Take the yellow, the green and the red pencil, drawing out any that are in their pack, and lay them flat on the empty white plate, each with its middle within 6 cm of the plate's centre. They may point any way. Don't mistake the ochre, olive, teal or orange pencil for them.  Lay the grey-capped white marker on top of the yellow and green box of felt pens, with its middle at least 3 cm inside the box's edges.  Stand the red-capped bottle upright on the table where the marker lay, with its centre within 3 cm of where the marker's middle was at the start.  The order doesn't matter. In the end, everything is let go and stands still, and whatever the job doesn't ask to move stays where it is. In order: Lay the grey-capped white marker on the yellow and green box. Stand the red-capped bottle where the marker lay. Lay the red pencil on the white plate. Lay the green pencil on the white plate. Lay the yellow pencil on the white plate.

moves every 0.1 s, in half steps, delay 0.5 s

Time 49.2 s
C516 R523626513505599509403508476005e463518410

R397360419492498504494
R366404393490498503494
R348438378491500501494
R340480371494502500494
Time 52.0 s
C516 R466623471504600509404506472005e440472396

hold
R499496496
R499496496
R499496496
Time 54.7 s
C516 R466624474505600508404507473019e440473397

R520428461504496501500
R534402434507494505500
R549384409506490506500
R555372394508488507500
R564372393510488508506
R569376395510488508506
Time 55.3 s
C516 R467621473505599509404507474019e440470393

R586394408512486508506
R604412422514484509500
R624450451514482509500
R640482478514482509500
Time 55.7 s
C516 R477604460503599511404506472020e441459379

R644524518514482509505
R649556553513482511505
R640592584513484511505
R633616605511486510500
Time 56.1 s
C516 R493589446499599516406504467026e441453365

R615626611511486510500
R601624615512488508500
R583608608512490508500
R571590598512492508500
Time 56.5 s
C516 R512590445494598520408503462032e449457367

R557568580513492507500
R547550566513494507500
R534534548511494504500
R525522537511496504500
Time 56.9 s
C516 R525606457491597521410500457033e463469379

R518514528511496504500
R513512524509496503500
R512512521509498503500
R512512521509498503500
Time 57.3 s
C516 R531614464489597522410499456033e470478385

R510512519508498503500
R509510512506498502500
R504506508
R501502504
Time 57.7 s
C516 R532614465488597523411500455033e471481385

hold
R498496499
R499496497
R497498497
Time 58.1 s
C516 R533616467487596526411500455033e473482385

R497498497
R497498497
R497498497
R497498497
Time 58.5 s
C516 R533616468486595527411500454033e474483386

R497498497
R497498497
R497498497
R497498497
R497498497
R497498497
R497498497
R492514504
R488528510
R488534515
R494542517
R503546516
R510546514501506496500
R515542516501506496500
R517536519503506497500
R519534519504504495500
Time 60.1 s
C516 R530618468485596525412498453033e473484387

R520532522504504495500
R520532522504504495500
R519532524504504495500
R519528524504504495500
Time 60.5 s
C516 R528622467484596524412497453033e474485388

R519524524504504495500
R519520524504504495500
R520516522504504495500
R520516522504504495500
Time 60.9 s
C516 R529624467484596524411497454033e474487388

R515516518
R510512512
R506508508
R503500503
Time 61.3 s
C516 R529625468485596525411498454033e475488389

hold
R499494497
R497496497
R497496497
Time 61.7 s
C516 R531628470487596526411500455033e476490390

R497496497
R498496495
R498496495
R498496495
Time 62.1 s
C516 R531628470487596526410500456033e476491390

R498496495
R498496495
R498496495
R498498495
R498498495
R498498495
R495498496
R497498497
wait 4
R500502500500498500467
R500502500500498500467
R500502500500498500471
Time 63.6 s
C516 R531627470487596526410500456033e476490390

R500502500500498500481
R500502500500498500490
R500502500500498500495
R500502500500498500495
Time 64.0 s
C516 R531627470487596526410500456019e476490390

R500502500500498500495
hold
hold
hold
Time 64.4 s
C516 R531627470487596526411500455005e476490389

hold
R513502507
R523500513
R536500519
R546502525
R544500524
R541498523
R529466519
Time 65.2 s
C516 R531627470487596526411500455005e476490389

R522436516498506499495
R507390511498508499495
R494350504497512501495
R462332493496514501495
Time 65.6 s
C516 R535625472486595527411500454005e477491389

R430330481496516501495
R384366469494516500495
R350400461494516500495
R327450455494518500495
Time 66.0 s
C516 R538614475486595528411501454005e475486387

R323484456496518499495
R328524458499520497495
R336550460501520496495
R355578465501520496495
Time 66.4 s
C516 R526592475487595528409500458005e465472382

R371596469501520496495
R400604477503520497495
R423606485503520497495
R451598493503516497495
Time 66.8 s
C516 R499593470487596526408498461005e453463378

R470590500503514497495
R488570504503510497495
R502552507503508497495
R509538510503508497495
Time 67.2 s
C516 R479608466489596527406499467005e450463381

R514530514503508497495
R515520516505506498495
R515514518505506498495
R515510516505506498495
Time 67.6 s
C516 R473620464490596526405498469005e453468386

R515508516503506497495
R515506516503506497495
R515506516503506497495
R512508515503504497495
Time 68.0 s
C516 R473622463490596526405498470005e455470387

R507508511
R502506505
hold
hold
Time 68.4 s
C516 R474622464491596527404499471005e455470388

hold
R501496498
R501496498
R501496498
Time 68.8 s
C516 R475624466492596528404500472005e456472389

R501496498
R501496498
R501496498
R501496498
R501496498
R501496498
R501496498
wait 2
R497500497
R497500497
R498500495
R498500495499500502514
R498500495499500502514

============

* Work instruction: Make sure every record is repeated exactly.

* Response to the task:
Take the yellow, the green and the red pencil, drawing out any that are in their pack, and lay them flat on the empty white plate, each with its middle within 6 cm of the plate's centre. They may point any way. Don't mistake the ochre, olive, teal or orange pencil for them.  Lay the grey-capped white marker on top of the yellow and green box of felt pens, with its middle at least 3 cm inside the box's edges.  Stand the red-capped bottle upright on the table where the marker lay, with its centre within 3 cm of where the marker's middle was at the start.  The order doesn't matter. In the end, everything is let go and stands still, and whatever the job doesn't ask to move stays where it is. In order: Lay the grey-capped white marker on the yellow and green box. Stand the red-capped bottle where the marker lay. Lay the red pencil on the white plate. Lay the green pencil on the white plate. Lay the yellow pencil on the white plate.

moves every 0.1 s, in half steps, delay 0.5 s

Time 49.2 s
C516 R523626513505599509403508476005e463518410

R397360419492498504494
R366404393490498503494
R348438378491500501494
R340480371494502500494
Time 52.0 s
C516 R466623471504600509404506472005e440472396

hold
R499496496
R499496496
R499496496
Time 54.7 s
C516 R466624474505600508404507473019e440473397

R520428461504496501500
R534402434507494505500
R549384409506490506500
R555372394508488507500
R564372393510488508506
R569376395510488508506
Time 55.3 s
C516 R467621473505599509404507474019e440470393

R586394408512486508506
R604412422514484509500
R624450451514482509500
R640482478514482509500
Time 55.7 s
C516 R477604460503599511404506472020e441459379

R644524518514482509505
R649556553513482511505
R640592584513484511505
R633616605511486510500
Time 56.1 s
C516 R493589446499599516406504467026e441453365

R615626611511486510500
R601624615512488508500
R583608608512490508500
R571590598512492508500
Time 56.5 s
C516 R512590445494598520408503462032e449457367

R557568580513492507500
R547550566513494507500
R534534548511494504500
R525522537511496504500
Time 56.9 s
C516 R525606457491597521410500457033e463469379

R518514528511496504500
R513512524509496503500
R512512521509498503500
R512512521509498503500
Time 57.3 s
C516 R531614464489597522410499456033e470478385

R510512519508498503500
R509510512506498502500
R504506508
R501502504
Time 57.7 s
C516 R532614465488597523411500455033e471481385

hold
R498496499
R499496497
R497498497
Time 58.1 s
C516 R533616467487596526411500455033e473482385

R497498497
R497498497
R497498497
R497498497
Time 58.5 s
C516 R533616468486595527411500454033e474483386

R497498497
R497498497
R497498497
R497498497
R497498497
R497498497
R497498497
R492514504
R488528510
R488534515
R494542517
R503546516
R510546514501506496500
R515542516501506496500
R517536519503506497500
R519534519504504495500
Time 60.1 s
C516 R530618468485596525412498453033e473484387

R520532522504504495500
R520532522504504495500
R519532524504504495500
R519528524504504495500
Time 60.5 s
C516 R528622467484596524412497453033e474485388

R519524524504504495500
R519520524504504495500
R520516522504504495500
R520516522504504495500
Time 60.9 s
C516 R529624467484596524411497454033e474487388

R515516518
R510512512
R506508508
R503500503
Time 61.3 s
C516 R529625468485596525411498454033e475488389

hold
R499494497
R497496497
R497496497
Time 61.7 s
C516 R531628470487596526411500455033e476490390

R497496497
R498496495
R498496495
R498496495
Time 62.1 s
C516 R531628470487596526410500456033e476491390

R498496495
R498496495
R498496495
R498498495
R498498495
R498498495
R495498496
R497498497
wait 4
R500502500500498500467
R500502500500498500467
R500502500500498500471
Time 63.6 s
C516 R531627470487596526410500456033e476490390

R500502500500498500481
R500502500500498500490
R500502500500498500495
R500502500500498500495
Time 64.0 s
C516 R531627470487596526410500456019e476490390

R500502500500498500495
hold
hold
hold
Time 64.4 s
C516 R531627470487596526411500455005e476490389

hold
R513502507
R523500513
R536500519
R546502525
R544500524
R541498523
R529466519
Time 65.2 s
C516 R531627470487596526411500455005e476490389

R522436516498506499495
R507390511498508499495
R494350504497512501495
R462332493496514501495
Time 65.6 s
C516 R535625472486595527411500454005e477491389

R430330481496516501495
R384366469494516500495
R350400461494516500495
R327450455494518500495
Time 66.0 s
C516 R538614475486595528411501454005e475486387

R323484456496518499495
R328524458499520497495
R336550460501520496495
R355578465501520496495
Time 66.4 s
C516 R526592475487595528409500458005e465472382

R371596469501520496495
R400604477503520497495
R423606485503520497495
R451598493503516497495
Time 66.8 s
C516 R499593470487596526408498461005e453463378

R470590500503514497495
R488570504503510497495
R502552507503508497495
R509538510503508497495
Time 67.2 s
C516 R479608466489596527406499467005e450463381

R514530514503508497495
R515520516505506498495
R515514518505506498495
R515510516505506498495
Time 67.6 s
C516 R473620464490596526405498469005e453468386

R515508516503506497495
R515506516503506497495
R515506516503506497495
R512508515503504497495
Time 68.0 s
C516 R473622463490596526405498470005e455470387

R507508511
R502506505
hold
hold
Time 68.4 s
C516 R474622464491596527404499471005e455470388

hold
R501496498
R501496498
R501496498
Time 68.8 s
C516 R475624466492596528404500472005e456472389

R501496498
R501496498
R501496498
R501496498
R501496498
R501496498
R501496498
wait 2
R497500497
R497500497
R498500495
R498500495499500502514
R498500495499500502514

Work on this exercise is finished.